Fakta Kasus Jual Beli Ginjal: 122 Orang Jadi Korban, Libatkan Aparat
Polda Metro Jaya telah menetapkan 12 orang sebagai tersangka dalam kasus dugaan perdagangan organ ginjal internasional. Basis kejahatan tersebut disinyalir berpusat di Kecamatan Tarumajaya, Bekasi, Jawa Barat.
Seperti dilansir dari Antara, 10 orang dari tersangka tersebut merupakan bagian dari sindikat Tindak Pidana Perdagangan Orang atau TPPO. Sementara itu, sembilan dari 10 orang tersebut merupakan mantan pendonor ginjal yang akhirnya menjadi perekrut.
"Sedangkan dua orang di luar sindikat merupakan pihak kepolisian dan pihak imigrasi," kata Direktur Reserse Kriminal Umum Kepolisian Hengki Haryadi yang dikutip dari Antara pada Senin (24/7).
Korban 122 Orang
Dalam penangkapan tersebut, Kepolisian meringkus sejumlah barang bukti berupa 18 kartu ATM beserta buku tabungan, 16 paspor, 15 buah ponsel, dan uang tunai senilai Rp 950 juta. Seluruh tersangka tersebut diduga bagian dari jaringan internasional TPPO antara Indonesia dan Kamboja.
Jumlah korban dalam kasus jual beli ginjal ini mencapai 122 orang. Menurut korban yang tak ingin disebutkan namanya, modus yang digunakan tersangka adalah menawarkan pekerjaan sebagai telemarketer di Dubai, Uni Emirat Arab.
Gaji yang ditawarkan kepada korban adalah US$ 800 atau setara dengan Rp 12 juta per bulan. Namun, korban justru ditempatkan di Thailand alih-alih Dubai.
Setelah tiga hari bermalam di Thailand, korban diberangkatkan ke Distrik Mae Sot, Myanmar. Setibanya di sana, paspor para korban dirampas dan diancam harus membayar Rp 110 juta untuk kembali ke Tanah Air.
Tersangka Polisi dan Pekerja Imigrasi
Hengki menyampaikan oknum yang berasal dari Kepolisian adalah laki-laki berumur 48 tahun berinisial M alias D dengan pangkat Aipda. Sementara itu, tersangka dari pihak imigrasi berinisial AH alias A.
Hengki menceritakan M terlibat dalam jaringan tersebut setelah menyetujui untuk menyelesaikan perkara yang dialami tersangka. Atas jasa tersebut, M ditemukan menerima imbalan senilai Rp 162 juta.
"Aipda M berperan menyuruh tersangka mematikan ponsel, menyarankan membuang handphone, dan mengganti nomor baru tersangka, serta menyuruh untuk berpindah-pindah penginapan," kata Hengki.

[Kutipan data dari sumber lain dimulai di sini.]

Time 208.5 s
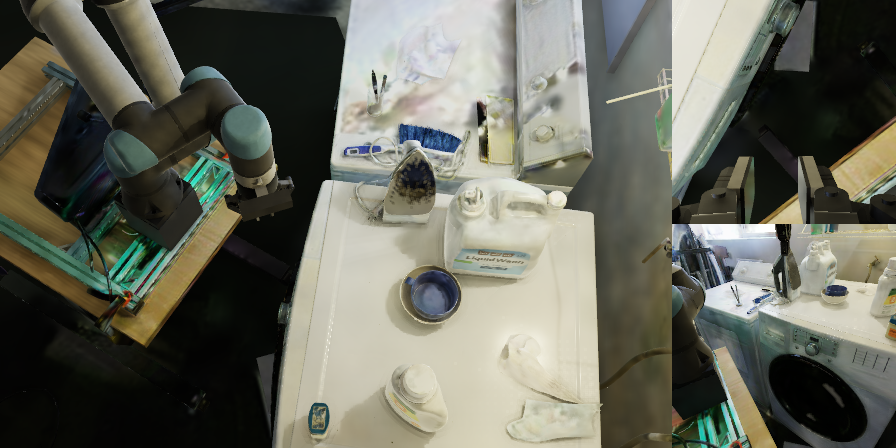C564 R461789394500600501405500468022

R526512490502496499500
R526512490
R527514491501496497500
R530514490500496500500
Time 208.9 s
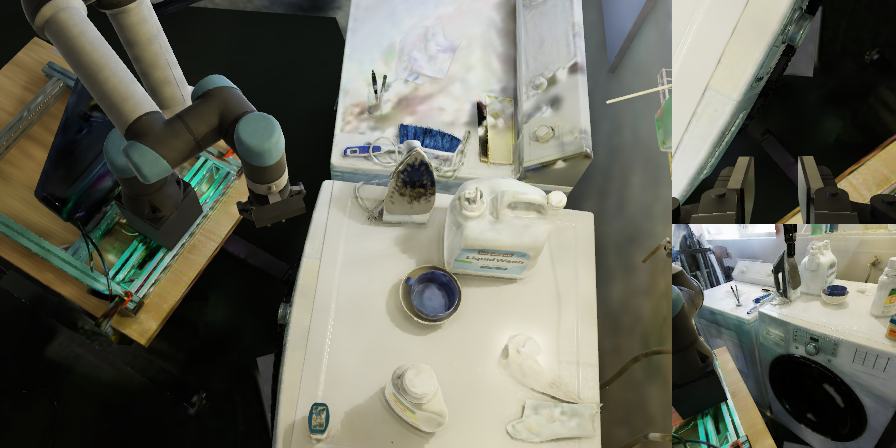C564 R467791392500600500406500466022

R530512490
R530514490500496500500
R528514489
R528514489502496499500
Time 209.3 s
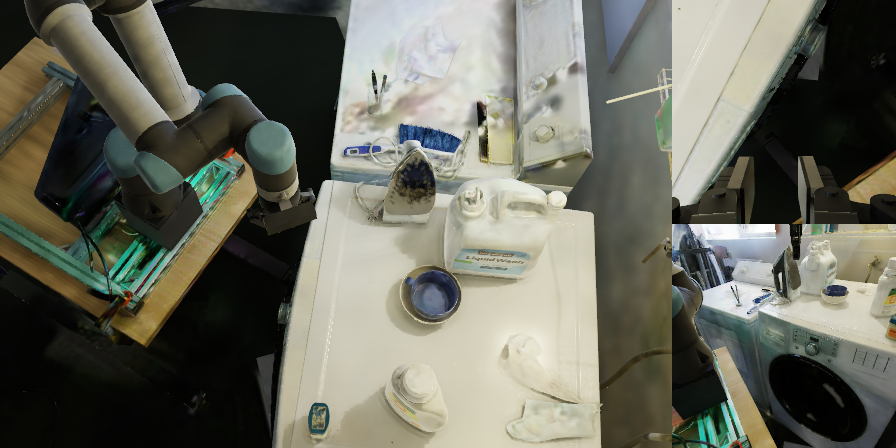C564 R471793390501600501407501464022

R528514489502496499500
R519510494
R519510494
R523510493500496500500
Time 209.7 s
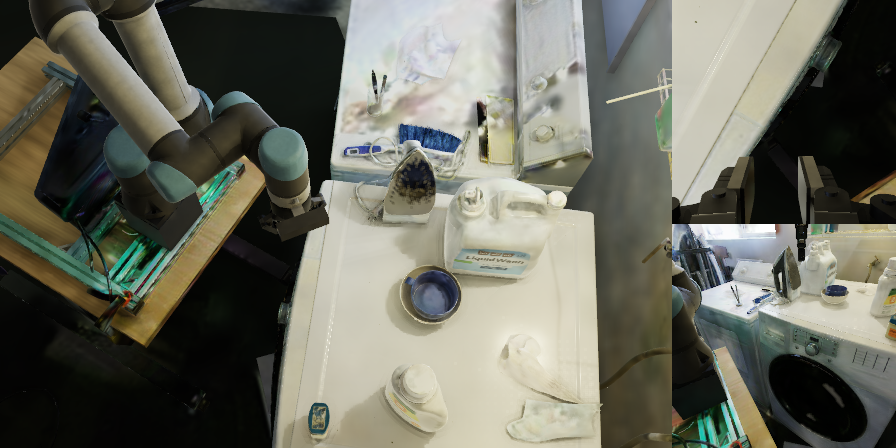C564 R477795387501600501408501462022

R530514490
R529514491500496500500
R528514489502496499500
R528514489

Oleh karena itu, Hengki menjerat M dengan Pasal 22 Undang-Undang No. 21-2007 tentang TPPO juncto pasal 221 Ayat (1) ke-1 Kitab Undang-Undang Hukum Pidana tentang Perintangan Penyidikan. Secara total, M diancam bui paling lama 5 tahun 9 bulan dan denda paling banyak lebih dari Rp 200 juta.
Di samping itu, AH menerima tugas untuk membantu meloloskan korban saat pemeriksaan imigrasi. Hengki menemukan AH mendapatkan imbalan hingga Rp 3,5 juta per korban.
Artinya, AH mendapatkan imbalan hingga Rp 427 juta atas seluruh korban tersebut. Hengki berencana menjerat AH dengan Pasal 8 UU TPPO dengan ancaman bui maksimal 75 tahun dan denda maksimal Rp 3 miliar.
Lulusan S2 Jadi Korban
Hengki menjelaskan motif para korban hingga mau menjual ginjalnya adalah perekonomian setelah terdampak pandemi Covid-19. Oleh karena itu, profesi maupun jenjang pendidikan para korban cukup beragam.
"Para korban berasal dari berbagai profesi, seperti pedagang, guru, buruh, sekuriti, bahkan ada yang lulusan S2," ujarnya.
Menurut laporan Transnational Crime and the Developing World yang dirilis Global Financial Integrity (GFI), setiap tahunnya ada sekitar 12 ribu organ tubuh manusia yang diperdagangkan secara ilegal di seluruh dunia.
Adapun nilai total transaksinya diperkirakan berkisar antara US$840 juta hingga US$1,7 miliar per tahun. Khusus ginjal, GFI menemukan hampir 8.000 ginjal manusia diperdagangkan di pasar gelap internasional.
Adapun, harga per ginjal dilego paling murah US$ 50.000 atau sekitar Rp 751 juta per unit. Sementara itu, harga ginjal termahal mencapai US$ 120.000 atau setara dengan Rp 1,8 miliar per buah.